We never stop doing this work. For some of us, whatever trauma we experienced so informs our interactions that having what might be perceived as a normal healthy relationship may slip out of our grasp. I have been trying to resolve family issues and subsequent rapes and sexual assaults my entire life, and I am not sure I will this life. Not for lack of trying, nor for lack of sincere interest in making something work.
Dave said to me, and to his closest friends, that if they see him starting to think about helping Colleen again, "Just shoot me." I said the same thing to him about Gary. Gary's four states away, but I actually had that rescuer thought about letting him take my basement. Again.

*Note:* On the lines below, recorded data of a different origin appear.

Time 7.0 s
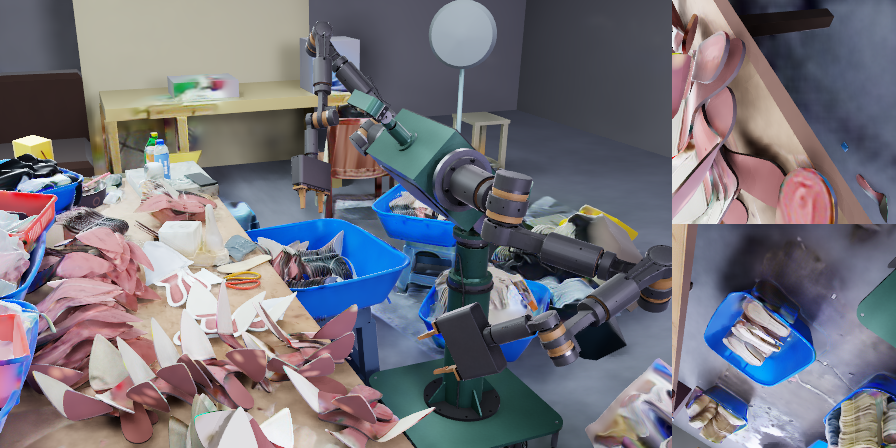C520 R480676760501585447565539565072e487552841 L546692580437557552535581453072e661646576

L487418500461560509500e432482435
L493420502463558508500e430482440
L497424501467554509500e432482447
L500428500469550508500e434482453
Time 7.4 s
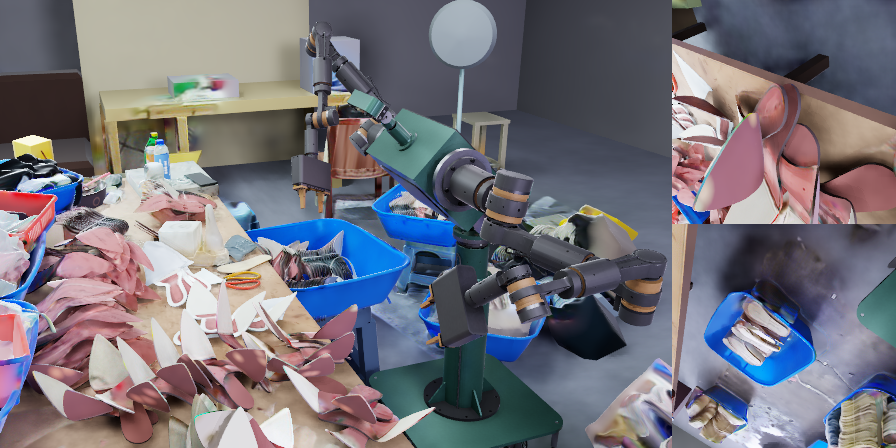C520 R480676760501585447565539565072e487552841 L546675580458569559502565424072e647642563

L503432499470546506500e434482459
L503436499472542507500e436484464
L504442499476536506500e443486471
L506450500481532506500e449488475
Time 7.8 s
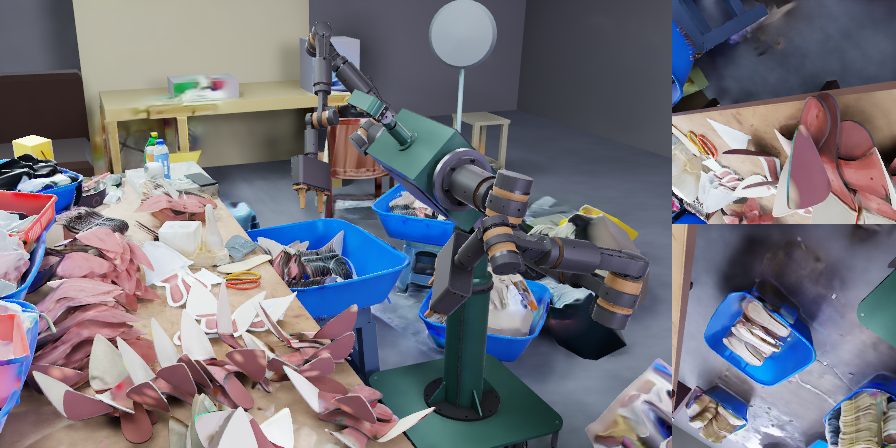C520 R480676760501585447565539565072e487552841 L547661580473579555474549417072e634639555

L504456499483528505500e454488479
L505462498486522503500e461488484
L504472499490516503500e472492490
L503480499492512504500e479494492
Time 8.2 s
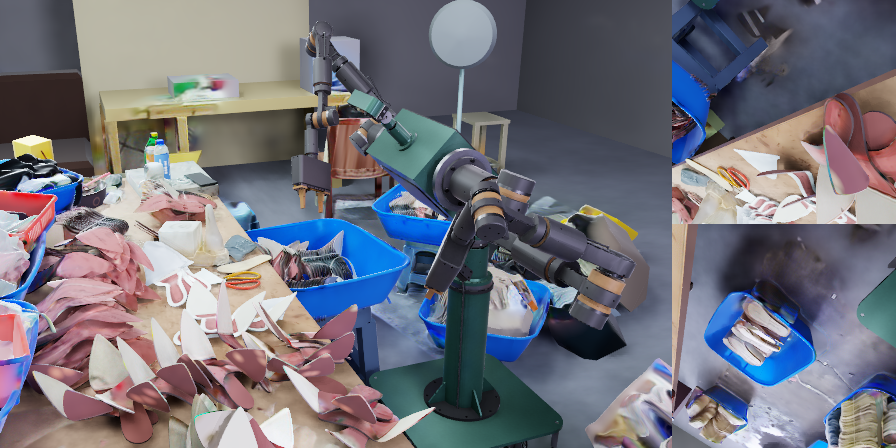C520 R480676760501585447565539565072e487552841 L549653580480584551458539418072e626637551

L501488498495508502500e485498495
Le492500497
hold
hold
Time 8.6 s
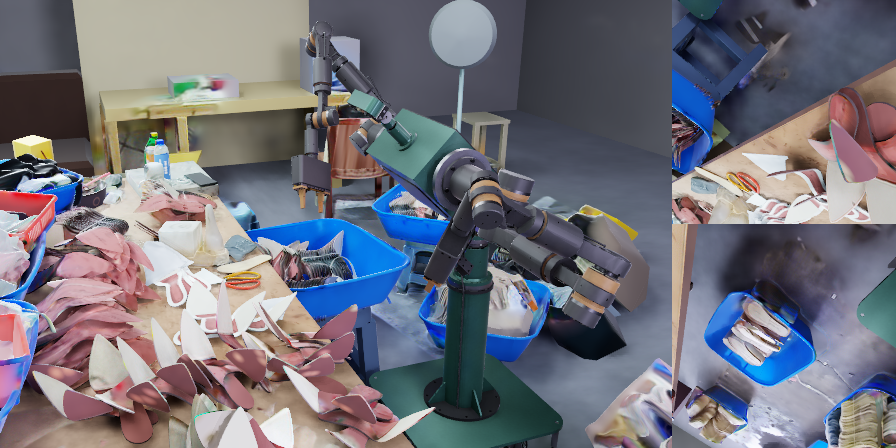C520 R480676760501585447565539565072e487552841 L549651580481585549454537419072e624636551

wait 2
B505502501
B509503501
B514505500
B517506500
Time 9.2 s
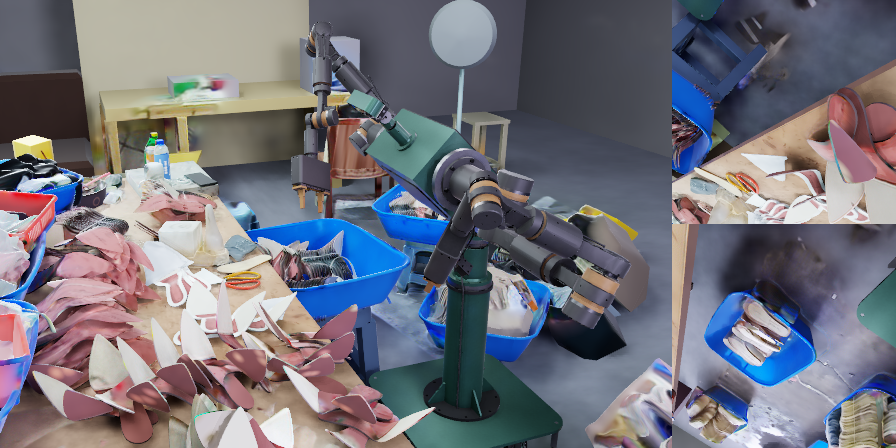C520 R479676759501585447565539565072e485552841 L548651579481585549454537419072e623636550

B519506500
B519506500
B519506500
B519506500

That nearly killed me the first time. Oh, how quickly we forget. But that's why Dave is my friend, and others in my life with whom I can share these insane thoughts. They remind me. I listen. Gary "stays where he lays," in the mess he's created. He turns 53 today, never married, his awful relationship habits having wrought havoc in more lives than just mine.
And Colleen, now unemployed, without psychiatric support, a twin sister who doesn't want to know, is swimming in a sea of her own shit, too.
Those two people are made for each other.
That's just funny.
In an alternate Universe, Dave and I are made for each other. But I don't need saving, Dave wants to be Superman to Save the Day, and I am too drawn to the lonely, isolated, self-absorbed Batman types who do not have time for more than a blowjob and a pat on the head and they are gone.
I have no clue if anything is going to change this late in the game. I have too many other priorities right now. My work, and organizing new trips, training and prepping for a brand new decade take precedence.
One thing I do know, Gary is not on the menu.
And if you hear me thinking about it, Just Shoot Me.